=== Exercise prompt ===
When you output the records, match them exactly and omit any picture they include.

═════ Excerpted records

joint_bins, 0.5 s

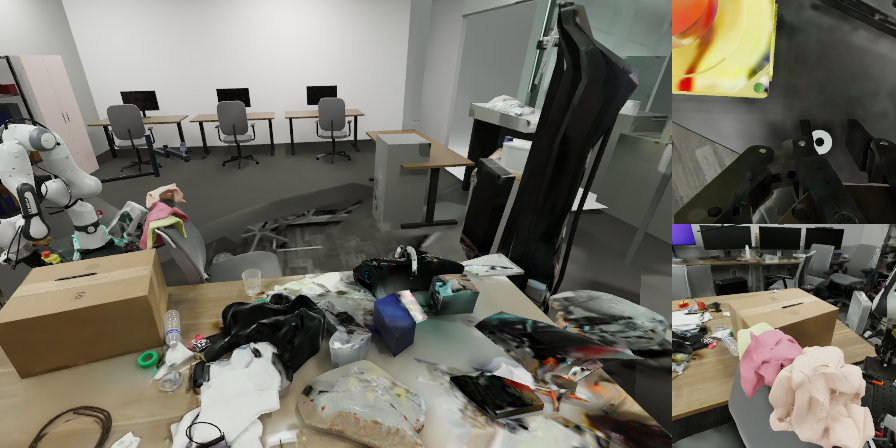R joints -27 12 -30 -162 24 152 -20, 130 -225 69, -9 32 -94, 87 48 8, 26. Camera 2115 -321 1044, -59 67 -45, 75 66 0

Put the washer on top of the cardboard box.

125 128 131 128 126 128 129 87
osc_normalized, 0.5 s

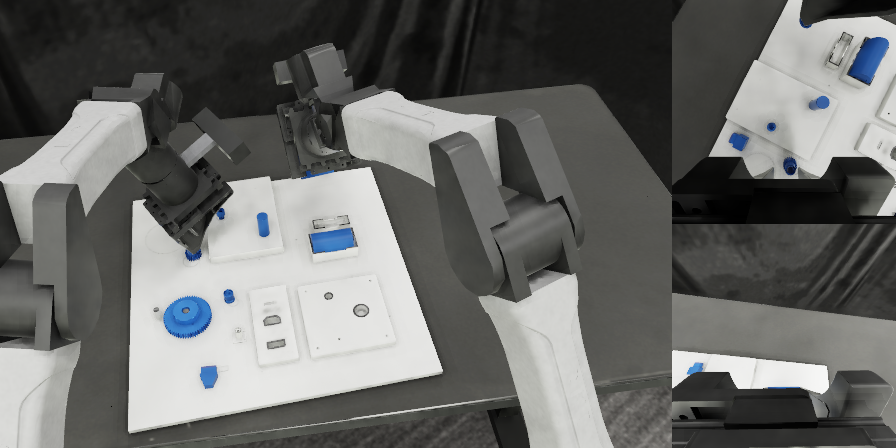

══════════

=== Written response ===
joint_bins, 0.5 s

R joints -27 12 -30 -162 24 152 -20, 130 -225 69, -9 32 -94, 87 48 8, 26. Camera 2115 -321 1044, -59 67 -45, 75 66 0

Put the washer on top of the cardboard box.

125 128 131 128 126 128 129 87
osc_normalized, 0.5 s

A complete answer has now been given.